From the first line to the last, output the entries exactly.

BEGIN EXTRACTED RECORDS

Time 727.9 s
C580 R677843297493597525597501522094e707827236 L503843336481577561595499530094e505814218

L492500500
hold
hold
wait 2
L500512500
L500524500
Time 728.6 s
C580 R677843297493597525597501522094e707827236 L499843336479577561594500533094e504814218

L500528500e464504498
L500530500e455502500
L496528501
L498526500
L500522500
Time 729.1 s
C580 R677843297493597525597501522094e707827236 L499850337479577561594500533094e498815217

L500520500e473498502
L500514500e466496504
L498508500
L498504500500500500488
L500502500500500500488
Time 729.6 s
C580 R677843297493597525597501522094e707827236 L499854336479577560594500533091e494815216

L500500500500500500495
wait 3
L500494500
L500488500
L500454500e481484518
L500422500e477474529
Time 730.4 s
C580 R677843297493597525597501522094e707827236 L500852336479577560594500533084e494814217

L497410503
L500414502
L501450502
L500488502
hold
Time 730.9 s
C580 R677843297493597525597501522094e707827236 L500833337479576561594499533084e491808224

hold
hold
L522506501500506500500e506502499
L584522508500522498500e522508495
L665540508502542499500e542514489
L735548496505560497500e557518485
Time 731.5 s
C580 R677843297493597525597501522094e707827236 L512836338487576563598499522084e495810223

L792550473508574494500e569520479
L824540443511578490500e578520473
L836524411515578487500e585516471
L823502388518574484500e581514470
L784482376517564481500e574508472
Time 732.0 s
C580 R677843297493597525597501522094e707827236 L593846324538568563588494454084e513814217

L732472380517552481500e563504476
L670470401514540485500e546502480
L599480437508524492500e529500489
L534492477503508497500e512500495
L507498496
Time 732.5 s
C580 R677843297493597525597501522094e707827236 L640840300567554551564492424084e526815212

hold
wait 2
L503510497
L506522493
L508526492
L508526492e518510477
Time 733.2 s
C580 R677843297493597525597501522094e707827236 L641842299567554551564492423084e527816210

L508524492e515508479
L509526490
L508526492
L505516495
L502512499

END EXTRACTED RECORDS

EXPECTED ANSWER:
Time 727.9 s
C580 R677843297493597525597501522094e707827236 L503843336481577561595499530094e505814218

L492500500
hold
hold
wait 2
L500512500
L500524500
Time 728.6 s
C580 R677843297493597525597501522094e707827236 L499843336479577561594500533094e504814218

L500528500e464504498
L500530500e455502500
L496528501
L498526500
L500522500
Time 729.1 s
C580 R677843297493597525597501522094e707827236 L499850337479577561594500533094e498815217

L500520500e473498502
L500514500e466496504
L498508500
L498504500500500500488
L500502500500500500488
Time 729.6 s
C580 R677843297493597525597501522094e707827236 L499854336479577560594500533091e494815216

L500500500500500500495
wait 3
L500494500
L500488500
L500454500e481484518
L500422500e477474529
Time 730.4 s
C580 R677843297493597525597501522094e707827236 L500852336479577560594500533084e494814217

L497410503
L500414502
L501450502
L500488502
hold
Time 730.9 s
C580 R677843297493597525597501522094e707827236 L500833337479576561594499533084e491808224

hold
hold
L522506501500506500500e506502499
L584522508500522498500e522508495
L665540508502542499500e542514489
L735548496505560497500e557518485
Time 731.5 s
C580 R677843297493597525597501522094e707827236 L512836338487576563598499522084e495810223

L792550473508574494500e569520479
L824540443511578490500e578520473
L836524411515578487500e585516471
L823502388518574484500e581514470
L784482376517564481500e574508472
Time 732.0 s
C580 R677843297493597525597501522094e707827236 L593846324538568563588494454084e513814217

L732472380517552481500e563504476
L670470401514540485500e546502480
L599480437508524492500e529500489
L534492477503508497500e512500495
L507498496
Time 732.5 s
C580 R677843297493597525597501522094e707827236 L640840300567554551564492424084e526815212

hold
wait 2
L503510497
L506522493
L508526492
L508526492e518510477
Time 733.2 s
C580 R677843297493597525597501522094e707827236 L641842299567554551564492423084e527816210

L508524492e515508479
L509526490
L508526492
L505516495
L502512499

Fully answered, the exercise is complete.